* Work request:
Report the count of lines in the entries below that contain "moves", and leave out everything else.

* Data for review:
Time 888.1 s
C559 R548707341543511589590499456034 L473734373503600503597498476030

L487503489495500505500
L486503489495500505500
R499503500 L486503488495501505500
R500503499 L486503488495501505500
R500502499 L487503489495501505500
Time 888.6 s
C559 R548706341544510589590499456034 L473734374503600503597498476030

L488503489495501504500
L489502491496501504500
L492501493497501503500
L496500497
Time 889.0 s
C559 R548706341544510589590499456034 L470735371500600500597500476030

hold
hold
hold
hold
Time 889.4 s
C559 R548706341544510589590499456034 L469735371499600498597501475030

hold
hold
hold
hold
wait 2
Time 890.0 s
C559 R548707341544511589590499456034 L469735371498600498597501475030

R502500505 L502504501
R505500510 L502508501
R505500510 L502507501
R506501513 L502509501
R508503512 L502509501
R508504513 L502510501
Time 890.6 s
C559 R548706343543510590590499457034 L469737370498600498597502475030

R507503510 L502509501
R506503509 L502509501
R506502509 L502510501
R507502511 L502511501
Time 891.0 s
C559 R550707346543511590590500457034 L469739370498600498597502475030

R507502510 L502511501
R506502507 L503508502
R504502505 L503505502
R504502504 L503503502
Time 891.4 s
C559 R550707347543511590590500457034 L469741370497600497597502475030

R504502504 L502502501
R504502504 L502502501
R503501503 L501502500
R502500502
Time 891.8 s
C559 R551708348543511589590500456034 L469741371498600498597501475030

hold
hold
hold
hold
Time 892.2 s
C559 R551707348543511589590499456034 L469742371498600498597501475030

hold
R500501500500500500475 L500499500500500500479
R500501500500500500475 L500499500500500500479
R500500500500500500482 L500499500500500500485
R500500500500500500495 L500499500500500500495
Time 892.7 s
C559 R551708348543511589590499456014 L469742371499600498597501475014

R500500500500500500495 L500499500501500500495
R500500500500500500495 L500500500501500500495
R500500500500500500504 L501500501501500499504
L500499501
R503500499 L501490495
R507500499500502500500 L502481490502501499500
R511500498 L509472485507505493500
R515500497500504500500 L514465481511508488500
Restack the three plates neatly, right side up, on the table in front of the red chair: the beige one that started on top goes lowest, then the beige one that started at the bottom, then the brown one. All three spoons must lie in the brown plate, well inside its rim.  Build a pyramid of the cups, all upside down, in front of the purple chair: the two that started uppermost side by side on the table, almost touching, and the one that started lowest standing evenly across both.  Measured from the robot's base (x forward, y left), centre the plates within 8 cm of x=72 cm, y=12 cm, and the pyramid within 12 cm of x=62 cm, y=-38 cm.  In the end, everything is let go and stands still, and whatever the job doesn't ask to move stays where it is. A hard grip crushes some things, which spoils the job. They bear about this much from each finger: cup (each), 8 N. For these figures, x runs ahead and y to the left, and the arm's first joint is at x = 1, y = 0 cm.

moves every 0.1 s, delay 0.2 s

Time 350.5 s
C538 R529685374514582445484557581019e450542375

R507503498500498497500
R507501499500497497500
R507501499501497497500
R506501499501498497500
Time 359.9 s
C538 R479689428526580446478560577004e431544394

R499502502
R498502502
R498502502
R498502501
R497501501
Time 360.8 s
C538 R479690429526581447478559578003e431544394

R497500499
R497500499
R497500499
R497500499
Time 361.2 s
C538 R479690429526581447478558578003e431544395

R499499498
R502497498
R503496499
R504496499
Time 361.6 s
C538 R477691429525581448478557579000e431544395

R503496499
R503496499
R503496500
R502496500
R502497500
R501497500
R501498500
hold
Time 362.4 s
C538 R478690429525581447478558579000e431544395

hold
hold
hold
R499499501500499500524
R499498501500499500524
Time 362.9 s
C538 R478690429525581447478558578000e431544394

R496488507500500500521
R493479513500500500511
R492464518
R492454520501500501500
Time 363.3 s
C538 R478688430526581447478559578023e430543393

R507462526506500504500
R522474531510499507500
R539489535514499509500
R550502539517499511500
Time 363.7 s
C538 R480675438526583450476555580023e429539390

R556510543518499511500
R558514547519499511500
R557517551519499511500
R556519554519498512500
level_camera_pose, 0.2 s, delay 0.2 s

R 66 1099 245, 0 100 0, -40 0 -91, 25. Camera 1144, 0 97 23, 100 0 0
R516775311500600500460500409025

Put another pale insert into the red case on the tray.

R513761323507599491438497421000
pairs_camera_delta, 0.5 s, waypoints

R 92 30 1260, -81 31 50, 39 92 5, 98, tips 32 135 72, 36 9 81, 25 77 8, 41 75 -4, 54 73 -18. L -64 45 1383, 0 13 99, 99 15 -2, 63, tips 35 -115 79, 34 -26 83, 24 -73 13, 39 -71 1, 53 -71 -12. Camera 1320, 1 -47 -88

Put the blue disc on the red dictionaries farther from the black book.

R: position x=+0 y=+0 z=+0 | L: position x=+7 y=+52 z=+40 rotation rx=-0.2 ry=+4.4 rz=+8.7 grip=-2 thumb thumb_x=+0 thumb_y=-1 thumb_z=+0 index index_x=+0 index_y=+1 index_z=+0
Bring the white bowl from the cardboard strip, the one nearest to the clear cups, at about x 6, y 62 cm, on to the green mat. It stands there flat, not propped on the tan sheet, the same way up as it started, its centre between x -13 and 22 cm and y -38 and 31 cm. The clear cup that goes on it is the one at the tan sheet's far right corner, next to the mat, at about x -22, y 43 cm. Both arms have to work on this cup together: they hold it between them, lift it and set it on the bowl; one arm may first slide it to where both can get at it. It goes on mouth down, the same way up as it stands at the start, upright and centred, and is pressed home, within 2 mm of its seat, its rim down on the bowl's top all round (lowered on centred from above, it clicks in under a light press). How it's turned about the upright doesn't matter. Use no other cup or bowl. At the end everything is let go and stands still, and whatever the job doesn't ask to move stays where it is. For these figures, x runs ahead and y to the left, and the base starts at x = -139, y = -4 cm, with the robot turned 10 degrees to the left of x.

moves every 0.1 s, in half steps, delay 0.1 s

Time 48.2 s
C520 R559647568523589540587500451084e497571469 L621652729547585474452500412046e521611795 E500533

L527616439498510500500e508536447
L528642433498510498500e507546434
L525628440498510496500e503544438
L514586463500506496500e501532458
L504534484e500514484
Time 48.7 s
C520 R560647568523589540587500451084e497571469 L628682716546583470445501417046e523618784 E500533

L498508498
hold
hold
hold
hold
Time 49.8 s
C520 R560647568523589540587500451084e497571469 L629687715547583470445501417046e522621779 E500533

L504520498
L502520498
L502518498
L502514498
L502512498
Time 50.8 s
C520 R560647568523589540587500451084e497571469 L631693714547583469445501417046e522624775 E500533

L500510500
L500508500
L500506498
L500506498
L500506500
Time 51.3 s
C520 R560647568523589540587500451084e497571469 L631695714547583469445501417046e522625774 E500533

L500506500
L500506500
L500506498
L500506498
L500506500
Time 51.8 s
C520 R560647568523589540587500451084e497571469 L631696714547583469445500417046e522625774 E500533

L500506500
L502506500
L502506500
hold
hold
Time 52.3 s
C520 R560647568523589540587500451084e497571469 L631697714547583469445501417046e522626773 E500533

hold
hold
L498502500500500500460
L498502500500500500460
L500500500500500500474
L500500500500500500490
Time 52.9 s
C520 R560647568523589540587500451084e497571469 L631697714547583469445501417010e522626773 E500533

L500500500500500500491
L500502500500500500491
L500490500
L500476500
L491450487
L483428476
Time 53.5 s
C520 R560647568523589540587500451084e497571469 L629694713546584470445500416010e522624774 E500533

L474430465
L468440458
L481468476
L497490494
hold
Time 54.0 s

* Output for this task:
2